5 Kommentare zu „Fahrenheit: „Blickt nicht weg, wenn Unrecht spricht!““

  1. Erinnern und mahnen sind wichtig, es darf jedoch nicht so weit gehen, dass sich Nachkommen dafür verantwortlich fühlen, was ihre Vorfahren getan haben.

    Und genau dieses Gefühl scheinen einige Menschen zu haben und tendieren dann dazu, eine Stimme zu suchen, die sie gegen die „gefühlte Mitschuld“ vertritt.

    Man darf auch nicht vergessen, dass nicht jeder den Mut aufbringen kann, sich dem Unrecht entgegen zu stellen. In Orten wo man zu der Minderheit gehört, nutzt die Solidarität von für eine Demo Angereisten spätestens nach der Abreise den Menschen vor Ort nichts mehr.

    Antworten
    • Die Verantwortung der nachkommenden Generationen ist nicht in persönlicher Schuld begründet, sondern liegt darin, als Gesellschaft vergangene Verbrechen zu reflektieren und daraus Schlussfolgerungen für gegenwärtiges Handeln abzuleiten.

      Eine dieser Schlussfolgerungen sollte sein, Zivilcourage auszuüben und auch von den Mitbürgern einzufordern; ein Hinwegducken vor der Drohkulisse einer Herrschaft des Stammtischs wäre fatal.

      Antworten
      • In der Theorie klingt alles so leicht, aber nehmen wir doch einfach mal die Zivilcourage im Alltag, wenn es um (verbale oder körperliche) Angriffe gegen Frauen geht.

        Ja ich weiß, das ist ein Äpfel-mit-Birnen-Vergleich, aber so fängt es manchmal auch an. Erst werden Frauen unterdrückt oder für ihre Zwecke missbraucht bis es sich auf andere Bereiche ausweitet und in Gewalt gegen andere umschlägt.

        Antworten
        • Zivilcourage ist niemals Theorie, sondern praktisches Einschreiten, wenn Menschenrechte oder die Würde von Mitmenschen bedroht sind oder verletzt werden.

          In unserer Geschichte haftet diesem Begriff meistens das Wort „Mangel“ an; es wird also ein Fehlen beklagt.

          Der Song versucht, diesem Mangel an Zivilcourage entgegenzuwirken.

          (Wer sich mit der Wortgeschichte beschäftigen möchte, kann hier weiterlesen: https://www.zdl.org/wb/wortgeschichten/Zivilcourage

          Antworten
          • Ich wurde schon von 2 Menschen umringt von einer Gruppe Männer angegriffen. Mir hat niemand geholfen. Aber damals galt noch: Wenn jemand am Boden liegt wird nicht nachgetreten. Deshalb entkam ich der Situation. In der Bahn, in die ich dann mit Nasenbluten geflüchtet bin habe ich aber Hilfe von 2 Frauen bekommen.

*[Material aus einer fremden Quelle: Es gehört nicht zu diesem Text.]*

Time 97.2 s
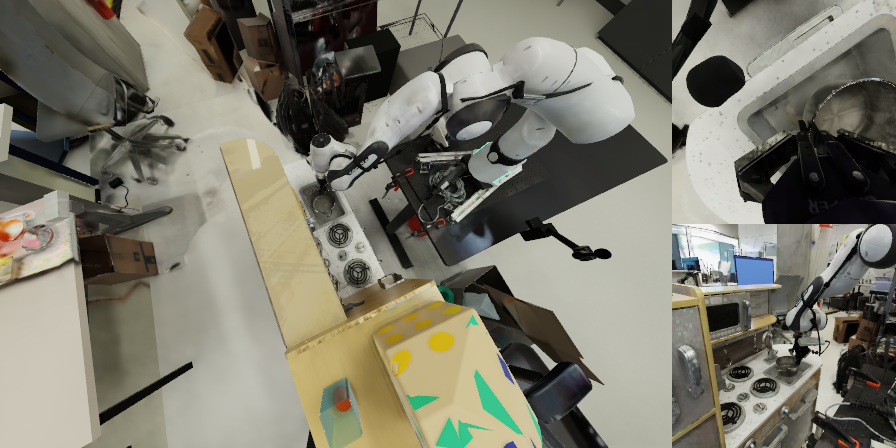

            Am Endpunkt einer Haltestelle wurden meine Begleitung und ich von 2 jungen Männern bedrängt. Ich konnte den einen in ein Gespräch verwickeln, während der andere meine Begleitung körperlich angriff. Dieser hat aber nicht mit der erfolgreichen Gegenwehr gerechnet.

            In der Stadt stand ich einem Mann direkt gegenüber der Glasflaschen in der Hand hielt und sie mit voller Wucht vor mir auf den Boden geschmissen hat, er wirkte sehr durch verwirrt und ein wenig bedrohlich auf mich. Die umstehenden Menschen sahen zwar zu, aber reagiert hat keiner. Ich bin dann schnell weiter gegangen um der Situation zu entkommen.

            Zivilcourage hätte ich mir in allen Fällen auch gewünscht. Und genau diese fehlende Zivilcourage ist der Grund, warum ich mich von Jahr zu Jahr unsicherer fühle wenn ich allein in weniger belebten Ecken unterwegs bin. Nicht die Sorge in so eine Situation zu kommen macht mir Angst, sondern die Erfahrung, dass keiner eingreift.

            Ich kann es verstehen, weil man mittlerweile Angst um sein eigenes Leben haben muss wenn man hilft.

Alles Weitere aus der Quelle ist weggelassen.